Starting in 1970, he began appearing in front of the camera. His first appearance was a short sketch in the popular German children's show Die Sendung mit der Maus, where a raw egg was dropped onto his bald head, with him making a funny commentary about it. He went on to have small roles in Die Sendung mit der Maus and the German segments of Sesame Street. His popularity increased, which led to him starring in his own show Löwenzahn from 1979 onwards, where he explained various phenomena of science and nature to children.

He often ended an episode with a proposal to turn off the TV now with his famous hand turning gesture, as if he was turning off an old TV. His show persona always wore characteristic blue dungarees and lived in a wooden building site cabin in fictitious Bärstadt ("Beartown").

In 2006 he retired from his role as the host of the show mainly due to health issues - he had been diagnosed with lung cancer in 1984. He had managed to overcome the disease after ten years, but had one of his lungs removed in the process, which made it difficult for him to breathe and forced him to use a walking stick.

Since the 1980s Lustig was a follower of Osho.

Lustig's books include the science comic Wie funktioniert ein Auto? ("How does a car work?") (1983) on the working principles of automobiles, the two-volume handicraft book Peter Lustigs Bastelbuch ("Peter Lustig's Book of Handicraft") (1985 and 1987), and the children's cookbook Kochbuch für kleine Feinschmecker ("Cookbook for little gourmets") (1992).
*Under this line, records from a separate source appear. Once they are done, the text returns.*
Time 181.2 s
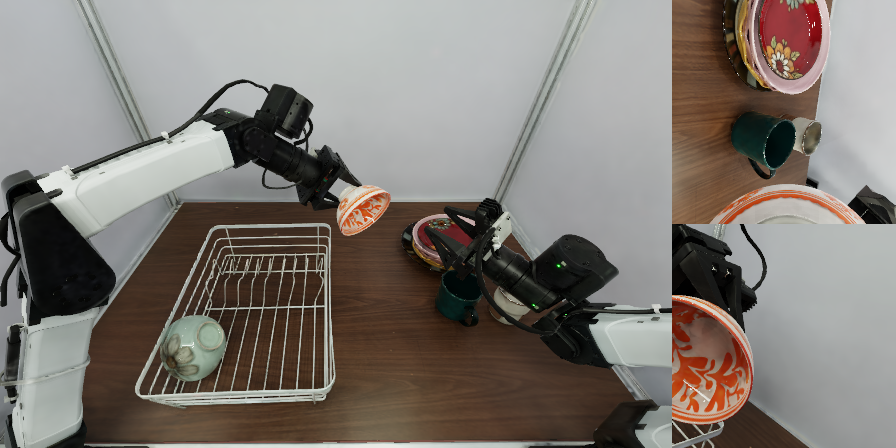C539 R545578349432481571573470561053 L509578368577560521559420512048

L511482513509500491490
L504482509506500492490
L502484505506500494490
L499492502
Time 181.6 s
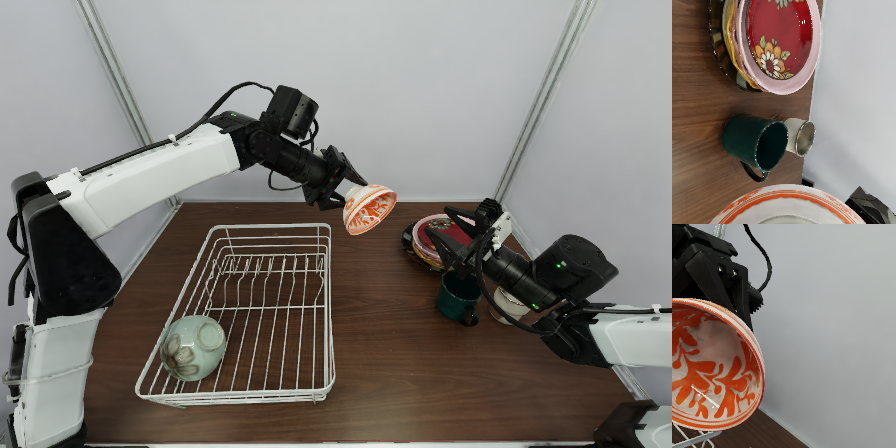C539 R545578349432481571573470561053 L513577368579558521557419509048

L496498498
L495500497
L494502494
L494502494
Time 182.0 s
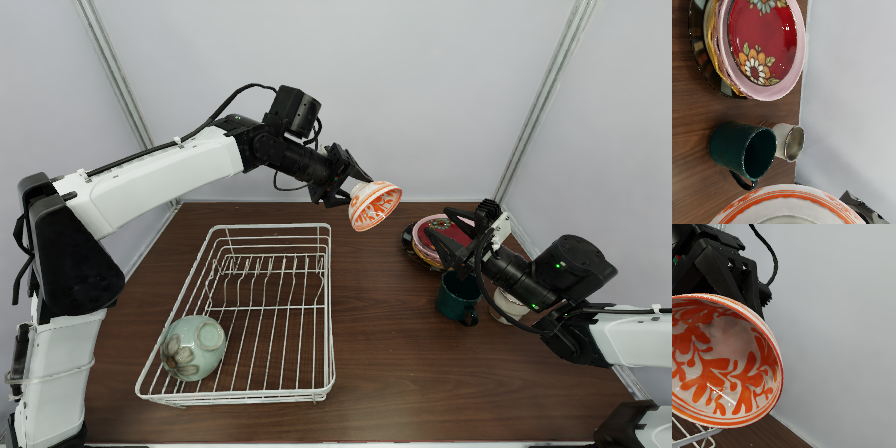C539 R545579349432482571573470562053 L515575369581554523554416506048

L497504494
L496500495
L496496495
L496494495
He also authored Vertonen: Der Ton zu den Bildern ("Set to music: The Soundtrack to the Images") (1987), a book on post-recording of soundtracks for films and slideshows, and Lieber Momme: Wunderliche Briefe ("Beloved Momme: Strange Letters") (1989), a book made up of letters he wrote to his young son from hospital, where Peter Lustig stayed many times throughout the 1980s due to lung cancer surgery.

Lustig's second wife, British-Austrian children's author and fellow follower of Osho Elfie Donnelly, published the book Peters Flucht ("Peter's escape") (1986) about the 8-year-old Lustig's escape with his family from the city of Breslau (modern-day Wrocław) in 1945.
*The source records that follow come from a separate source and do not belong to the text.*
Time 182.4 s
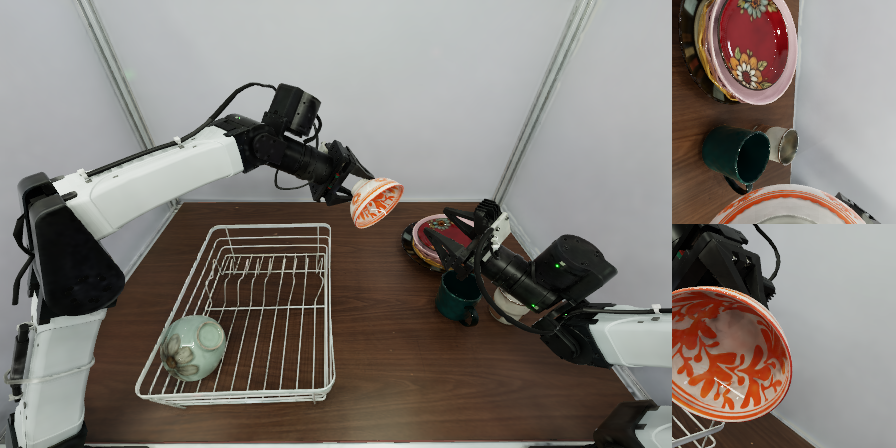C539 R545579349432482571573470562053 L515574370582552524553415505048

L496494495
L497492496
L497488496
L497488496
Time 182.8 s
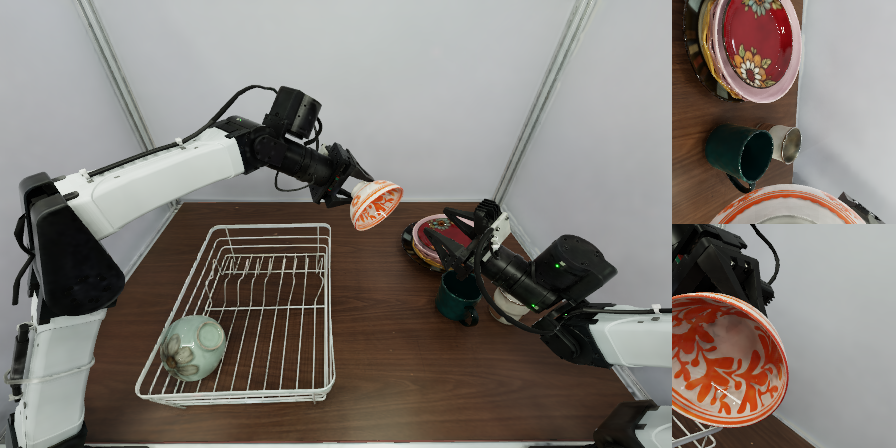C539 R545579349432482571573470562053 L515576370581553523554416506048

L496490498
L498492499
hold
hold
He died on 23 February 2016 at the age of 78 at his home in Bohmstedt near Husum surrounded by his family. He is survived by his four children and nine grandchildren.
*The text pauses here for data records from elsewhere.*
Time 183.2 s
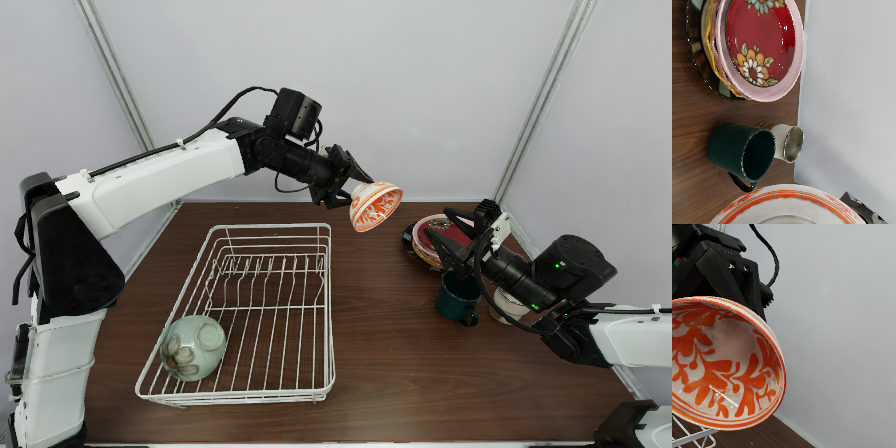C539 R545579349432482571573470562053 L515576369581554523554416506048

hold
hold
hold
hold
In May 2016, he was buried at sea, which was his last wish due to his love for nature and the sea.

== Filmography ==

- 1972 – 1973: Die Sendung mit der Maus
- 1979 – 1981: Pusteblume
- 1981 – 2005: Löwenzahn (Children's TV show)
- 1987 – 1995: Mittendrin
- 2005: Löwenzahn – Die Reise ins Abenteuer (TV film based on the show)
- 2007: Gordos Reise ans Ende der Welt (narrator)

== Accolades ==
In addition to winning numerous prizes, including two of the renowned Adolf-Grimme-Preis for Löwenzahn, in 2007 Lustig was granted the Order of Merit of the Federal Republic of Germany for his effort for education. It was handed to him by then-German head of state Horst Köhler.